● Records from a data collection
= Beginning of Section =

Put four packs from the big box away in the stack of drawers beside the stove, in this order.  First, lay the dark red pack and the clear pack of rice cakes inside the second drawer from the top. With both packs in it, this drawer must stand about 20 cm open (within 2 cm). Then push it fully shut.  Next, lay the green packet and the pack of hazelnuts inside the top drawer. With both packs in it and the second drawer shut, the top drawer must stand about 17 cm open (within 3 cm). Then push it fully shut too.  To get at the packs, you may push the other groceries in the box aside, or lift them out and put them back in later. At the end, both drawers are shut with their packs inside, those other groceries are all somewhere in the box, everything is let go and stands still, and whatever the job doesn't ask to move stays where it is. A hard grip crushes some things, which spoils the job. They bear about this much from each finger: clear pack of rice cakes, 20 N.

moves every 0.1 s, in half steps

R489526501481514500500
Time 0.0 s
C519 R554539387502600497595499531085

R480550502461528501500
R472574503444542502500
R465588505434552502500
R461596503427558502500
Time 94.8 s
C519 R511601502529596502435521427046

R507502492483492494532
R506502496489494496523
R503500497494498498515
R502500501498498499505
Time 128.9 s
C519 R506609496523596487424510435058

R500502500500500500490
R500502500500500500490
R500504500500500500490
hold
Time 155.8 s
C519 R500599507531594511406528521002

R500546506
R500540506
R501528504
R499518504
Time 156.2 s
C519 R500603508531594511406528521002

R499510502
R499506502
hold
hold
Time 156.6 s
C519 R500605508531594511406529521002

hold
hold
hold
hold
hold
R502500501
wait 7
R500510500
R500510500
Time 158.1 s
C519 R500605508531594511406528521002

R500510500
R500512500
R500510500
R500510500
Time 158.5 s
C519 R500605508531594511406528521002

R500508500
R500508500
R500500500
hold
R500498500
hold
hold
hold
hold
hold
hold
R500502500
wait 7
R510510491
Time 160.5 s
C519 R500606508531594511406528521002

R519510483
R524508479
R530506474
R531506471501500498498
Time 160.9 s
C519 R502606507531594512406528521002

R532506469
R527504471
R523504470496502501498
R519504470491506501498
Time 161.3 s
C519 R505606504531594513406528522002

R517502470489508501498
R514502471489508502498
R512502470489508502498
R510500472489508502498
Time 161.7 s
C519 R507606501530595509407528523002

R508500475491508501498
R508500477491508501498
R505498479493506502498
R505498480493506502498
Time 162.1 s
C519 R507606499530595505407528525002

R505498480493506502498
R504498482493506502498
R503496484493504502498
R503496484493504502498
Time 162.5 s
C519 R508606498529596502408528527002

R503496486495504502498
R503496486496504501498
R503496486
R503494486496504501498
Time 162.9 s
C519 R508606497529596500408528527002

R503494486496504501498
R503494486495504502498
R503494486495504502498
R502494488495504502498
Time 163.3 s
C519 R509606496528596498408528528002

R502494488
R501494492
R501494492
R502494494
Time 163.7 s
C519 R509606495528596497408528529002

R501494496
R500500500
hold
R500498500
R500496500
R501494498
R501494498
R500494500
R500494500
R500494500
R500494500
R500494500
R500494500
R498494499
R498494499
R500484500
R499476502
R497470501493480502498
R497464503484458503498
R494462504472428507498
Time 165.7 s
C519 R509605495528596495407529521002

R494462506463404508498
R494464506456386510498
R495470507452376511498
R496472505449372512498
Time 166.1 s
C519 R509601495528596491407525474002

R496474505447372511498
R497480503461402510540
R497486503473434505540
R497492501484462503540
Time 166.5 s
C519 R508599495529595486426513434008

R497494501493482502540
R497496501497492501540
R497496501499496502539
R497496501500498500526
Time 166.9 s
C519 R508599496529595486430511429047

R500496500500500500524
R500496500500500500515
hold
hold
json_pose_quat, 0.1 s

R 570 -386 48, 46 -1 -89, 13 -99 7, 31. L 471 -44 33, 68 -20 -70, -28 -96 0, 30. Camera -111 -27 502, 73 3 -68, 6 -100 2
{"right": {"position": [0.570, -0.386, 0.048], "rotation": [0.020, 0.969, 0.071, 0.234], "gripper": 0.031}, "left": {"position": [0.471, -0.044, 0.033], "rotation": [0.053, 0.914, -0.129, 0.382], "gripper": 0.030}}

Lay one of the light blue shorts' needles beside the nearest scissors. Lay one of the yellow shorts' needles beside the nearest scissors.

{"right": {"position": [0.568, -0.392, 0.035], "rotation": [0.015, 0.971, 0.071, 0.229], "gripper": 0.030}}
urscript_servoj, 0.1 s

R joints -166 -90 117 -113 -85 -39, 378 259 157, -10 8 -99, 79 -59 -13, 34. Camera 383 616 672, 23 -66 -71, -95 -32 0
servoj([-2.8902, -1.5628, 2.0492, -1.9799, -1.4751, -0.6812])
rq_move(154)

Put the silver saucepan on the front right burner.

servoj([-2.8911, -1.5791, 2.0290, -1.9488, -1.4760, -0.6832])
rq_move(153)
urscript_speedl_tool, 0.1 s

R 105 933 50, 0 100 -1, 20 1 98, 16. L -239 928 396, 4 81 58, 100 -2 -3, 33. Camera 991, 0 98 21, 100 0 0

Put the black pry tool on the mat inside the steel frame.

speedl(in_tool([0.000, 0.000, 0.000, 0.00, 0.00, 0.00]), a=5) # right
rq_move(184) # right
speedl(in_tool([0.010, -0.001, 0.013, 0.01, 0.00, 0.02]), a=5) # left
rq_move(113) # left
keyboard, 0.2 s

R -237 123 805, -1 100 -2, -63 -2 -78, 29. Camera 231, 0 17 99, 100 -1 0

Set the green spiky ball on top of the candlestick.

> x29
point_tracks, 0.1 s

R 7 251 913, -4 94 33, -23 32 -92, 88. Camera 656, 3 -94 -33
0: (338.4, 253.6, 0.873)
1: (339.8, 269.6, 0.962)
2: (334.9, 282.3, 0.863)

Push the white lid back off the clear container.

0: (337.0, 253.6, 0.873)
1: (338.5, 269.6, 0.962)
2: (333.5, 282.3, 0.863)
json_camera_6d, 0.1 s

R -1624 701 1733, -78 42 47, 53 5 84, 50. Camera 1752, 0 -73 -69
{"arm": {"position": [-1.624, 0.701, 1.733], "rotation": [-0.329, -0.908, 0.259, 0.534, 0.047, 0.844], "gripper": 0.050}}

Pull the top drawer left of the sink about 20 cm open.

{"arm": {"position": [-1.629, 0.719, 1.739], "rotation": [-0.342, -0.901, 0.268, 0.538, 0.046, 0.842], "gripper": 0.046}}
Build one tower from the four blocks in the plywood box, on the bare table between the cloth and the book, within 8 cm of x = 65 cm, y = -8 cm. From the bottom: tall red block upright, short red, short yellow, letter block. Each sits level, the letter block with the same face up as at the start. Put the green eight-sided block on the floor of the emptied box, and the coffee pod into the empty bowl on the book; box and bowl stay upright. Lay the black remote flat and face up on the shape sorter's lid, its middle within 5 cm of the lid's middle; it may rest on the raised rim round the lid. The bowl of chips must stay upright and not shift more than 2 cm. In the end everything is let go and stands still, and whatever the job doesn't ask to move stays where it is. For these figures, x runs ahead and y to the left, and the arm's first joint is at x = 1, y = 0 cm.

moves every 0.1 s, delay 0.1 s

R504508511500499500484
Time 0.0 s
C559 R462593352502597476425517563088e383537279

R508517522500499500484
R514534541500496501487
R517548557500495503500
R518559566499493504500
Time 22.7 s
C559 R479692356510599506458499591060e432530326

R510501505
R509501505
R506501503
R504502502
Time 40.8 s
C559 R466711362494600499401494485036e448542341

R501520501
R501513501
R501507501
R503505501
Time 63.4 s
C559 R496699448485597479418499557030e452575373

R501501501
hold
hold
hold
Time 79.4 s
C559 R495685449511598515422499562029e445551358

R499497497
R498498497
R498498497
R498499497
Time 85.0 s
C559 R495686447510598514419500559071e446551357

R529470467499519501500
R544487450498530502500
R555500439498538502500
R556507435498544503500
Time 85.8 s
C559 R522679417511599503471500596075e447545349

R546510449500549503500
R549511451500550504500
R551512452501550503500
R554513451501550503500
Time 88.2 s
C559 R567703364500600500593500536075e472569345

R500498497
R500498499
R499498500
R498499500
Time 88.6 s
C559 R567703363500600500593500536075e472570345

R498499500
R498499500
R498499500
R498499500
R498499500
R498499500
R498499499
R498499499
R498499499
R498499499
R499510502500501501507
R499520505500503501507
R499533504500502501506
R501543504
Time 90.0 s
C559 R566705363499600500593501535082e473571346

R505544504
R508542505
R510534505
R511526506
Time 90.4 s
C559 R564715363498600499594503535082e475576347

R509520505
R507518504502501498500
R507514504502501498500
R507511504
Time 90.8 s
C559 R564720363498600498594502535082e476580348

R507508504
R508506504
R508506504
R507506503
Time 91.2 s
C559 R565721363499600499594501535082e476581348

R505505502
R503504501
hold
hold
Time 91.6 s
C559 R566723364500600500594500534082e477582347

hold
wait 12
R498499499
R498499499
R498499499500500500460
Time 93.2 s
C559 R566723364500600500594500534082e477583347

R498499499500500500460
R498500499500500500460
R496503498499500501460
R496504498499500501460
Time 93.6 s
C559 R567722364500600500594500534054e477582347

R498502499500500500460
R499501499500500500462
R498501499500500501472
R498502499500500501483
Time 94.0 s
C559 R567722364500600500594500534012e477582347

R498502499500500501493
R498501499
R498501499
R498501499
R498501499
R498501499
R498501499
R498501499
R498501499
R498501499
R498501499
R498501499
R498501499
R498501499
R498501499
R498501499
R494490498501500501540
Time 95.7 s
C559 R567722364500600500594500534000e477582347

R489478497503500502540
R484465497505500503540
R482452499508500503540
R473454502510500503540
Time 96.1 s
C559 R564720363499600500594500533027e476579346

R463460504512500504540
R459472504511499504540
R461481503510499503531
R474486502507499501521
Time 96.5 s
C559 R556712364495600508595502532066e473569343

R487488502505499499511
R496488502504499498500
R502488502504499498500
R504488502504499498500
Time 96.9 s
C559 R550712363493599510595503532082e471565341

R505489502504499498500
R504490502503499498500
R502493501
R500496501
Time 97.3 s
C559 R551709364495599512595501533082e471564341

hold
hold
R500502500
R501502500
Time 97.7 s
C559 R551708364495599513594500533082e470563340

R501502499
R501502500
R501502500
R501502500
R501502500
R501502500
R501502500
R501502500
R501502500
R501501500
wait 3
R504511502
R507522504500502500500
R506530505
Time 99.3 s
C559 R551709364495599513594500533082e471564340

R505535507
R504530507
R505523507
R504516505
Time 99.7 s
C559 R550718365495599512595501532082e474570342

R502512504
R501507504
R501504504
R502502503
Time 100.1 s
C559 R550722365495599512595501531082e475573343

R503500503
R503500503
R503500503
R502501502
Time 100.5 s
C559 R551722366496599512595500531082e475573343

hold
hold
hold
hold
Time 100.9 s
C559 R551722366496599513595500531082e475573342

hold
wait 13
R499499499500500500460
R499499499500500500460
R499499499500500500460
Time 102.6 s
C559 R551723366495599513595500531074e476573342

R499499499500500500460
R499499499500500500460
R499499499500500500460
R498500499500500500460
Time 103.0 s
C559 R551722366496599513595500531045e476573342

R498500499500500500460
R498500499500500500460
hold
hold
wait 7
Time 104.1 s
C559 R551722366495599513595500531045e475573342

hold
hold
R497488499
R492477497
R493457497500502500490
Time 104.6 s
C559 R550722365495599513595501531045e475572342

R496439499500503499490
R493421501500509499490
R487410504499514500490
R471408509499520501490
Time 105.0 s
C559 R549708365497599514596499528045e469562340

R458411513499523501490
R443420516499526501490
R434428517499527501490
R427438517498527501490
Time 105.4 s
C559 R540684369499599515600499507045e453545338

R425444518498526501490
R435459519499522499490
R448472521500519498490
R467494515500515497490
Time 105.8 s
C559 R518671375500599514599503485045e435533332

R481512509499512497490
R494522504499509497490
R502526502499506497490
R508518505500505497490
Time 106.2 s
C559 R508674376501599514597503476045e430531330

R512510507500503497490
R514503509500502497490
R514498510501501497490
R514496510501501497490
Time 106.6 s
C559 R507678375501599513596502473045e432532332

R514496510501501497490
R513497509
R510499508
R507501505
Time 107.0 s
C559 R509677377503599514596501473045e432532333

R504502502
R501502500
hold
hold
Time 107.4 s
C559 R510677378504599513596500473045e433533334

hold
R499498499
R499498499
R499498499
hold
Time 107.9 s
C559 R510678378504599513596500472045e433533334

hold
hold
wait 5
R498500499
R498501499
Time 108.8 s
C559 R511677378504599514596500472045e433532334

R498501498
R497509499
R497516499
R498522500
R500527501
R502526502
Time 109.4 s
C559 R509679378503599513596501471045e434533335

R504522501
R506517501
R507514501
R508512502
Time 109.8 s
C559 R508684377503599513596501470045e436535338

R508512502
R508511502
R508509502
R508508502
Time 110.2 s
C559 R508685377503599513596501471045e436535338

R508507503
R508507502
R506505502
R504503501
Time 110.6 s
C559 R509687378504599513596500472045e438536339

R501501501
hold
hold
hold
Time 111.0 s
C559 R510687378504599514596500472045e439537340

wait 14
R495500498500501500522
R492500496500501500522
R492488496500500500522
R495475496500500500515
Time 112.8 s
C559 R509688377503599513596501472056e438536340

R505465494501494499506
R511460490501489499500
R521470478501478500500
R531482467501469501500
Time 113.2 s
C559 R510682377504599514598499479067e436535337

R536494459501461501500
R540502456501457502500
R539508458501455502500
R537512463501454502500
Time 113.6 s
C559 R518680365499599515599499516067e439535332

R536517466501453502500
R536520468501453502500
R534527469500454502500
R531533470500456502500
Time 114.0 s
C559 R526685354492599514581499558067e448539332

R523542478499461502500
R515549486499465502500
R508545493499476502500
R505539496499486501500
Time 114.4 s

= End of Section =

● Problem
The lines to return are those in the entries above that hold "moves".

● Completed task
moves every 0.1 s, in half steps
moves every 0.1 s, delay 0.1 s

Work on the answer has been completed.